Mayor of St. Martinville, Louisiana
- In office October 1867 – February 1868
- Preceded by: Pierre Gary
- Succeeded by: A.L. Tertron

Personal details
- Born: 1821 or 1823
- Spouse(s): Mary L. Barrier Clotide Baker
- Children: 12

= Monroe Baker =

American politician

Monroe Baker (born 1821 or 1823) was an American politician who served as mayor of St. Martinville, Louisiana. He was one of the earliest, if not the first, African-American mayor in the United States.

==Biography==
Baker was born in either 1821 (per the 1870 US census) or 1823 (per the 1850 US census) in St. Mary Parish, Louisiana, and moved to St. Martinville, Louisiana.
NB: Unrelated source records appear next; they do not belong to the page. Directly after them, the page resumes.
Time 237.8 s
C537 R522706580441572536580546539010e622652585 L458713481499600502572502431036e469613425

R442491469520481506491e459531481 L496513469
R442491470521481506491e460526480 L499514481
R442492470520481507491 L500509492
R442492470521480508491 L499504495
He is listed as a free black of mixed race descent, and farmer was listed as his occupation.

In October 1867, Governor Benjamin Flanders appointed him mayor of St. Martinville after the death of Mayor Pierre Gary. In response, an editorial printed in an Alexandria newspaper called Baker a slur and said it was unnatural for a black person to be mayor over white residents. Baker served until February 1868 when A.L. Tertron succeeded him as mayor.

In 1875, Baker ran in the election for the four seats for trustees of St. Martinsville; he came in fifth place.

In the 1870 census, Baker was listed as a "livery stable keeper", and by 1891, he was listed as "an enterprising citizen and successful planter".

In 1845, he married Mary L. Barrier, and they had 12 children. Sources indicate that he had a second wife named Clotide with whom he had five children, and it is surmised that he had twelve children between his two wives.